An example for running G-OPD in the single-teacher distillation setting is
export WANDB_API_KEY=""
export WANDB_MODE=online
export USED_MODEL="no_api"
aime24_test_path=../G-OPD-Training-Data/AIME2024/test.parquet
aime25_test_path=../G-OPD-Training-Data/AIME2025/test.parquet
test_files="['$aime24_test_path', '$aime25_test_path']"

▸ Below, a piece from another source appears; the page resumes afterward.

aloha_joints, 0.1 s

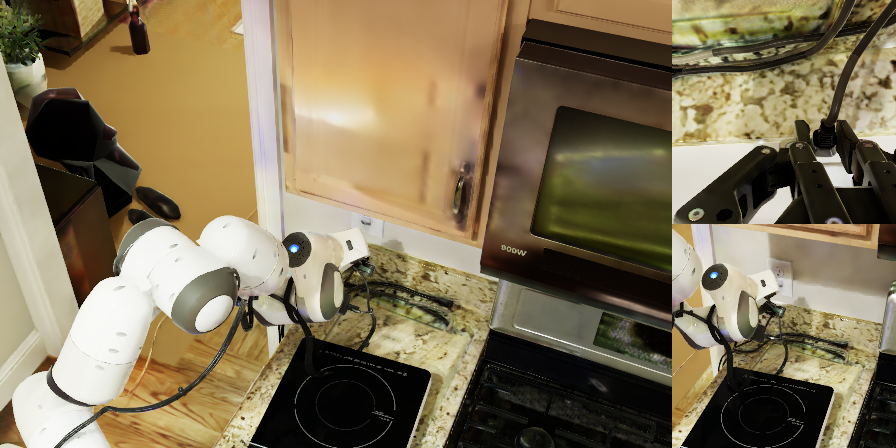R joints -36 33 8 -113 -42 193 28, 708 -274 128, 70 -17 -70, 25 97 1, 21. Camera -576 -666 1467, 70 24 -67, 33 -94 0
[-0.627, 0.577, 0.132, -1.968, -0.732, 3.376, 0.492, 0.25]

python3 -m verl.trainer.main_ppo \
algorithm.adv_estimator=grpo \
algorithm.rollout_correction.rollout_is=token \
algorithm.rollout_correction.rollout_is_threshold=5.0 \
algorithm.rollout_correction.rollout_rs=null \
algorithm.rollout_correction.bypass_mode=false \
actor_rollout_ref.rollout.calculate_log_probs=true \
data.train_files=../G-OPD-Training-Data/DeepMath-103K/train_filtered_level6.parquet \
data.val_files="$test_files" \
data.train_batch_size=1024 \
data.max_prompt_length=2048 \
data.max_response_length=16384 \
data.filter_overlong_prompts=True \
data.truncation='error' \
data.shuffle=True \
data.seed=42 \
data.return_raw_chat=True \ # must be specified
+data.apply_chat_template_kwargs.enable_thinking=False \ # thinking/non-thinking mode
actor_rollout_ref.model.path=Qwen/Qwen3-1.7B \ # student model path
+actor_rollout_ref.model.base_model_path=Qwen/Qwen3-1.7B \ # reference model path (either student's initial state (default mode) or teacher's pre-RL variant (reward correction))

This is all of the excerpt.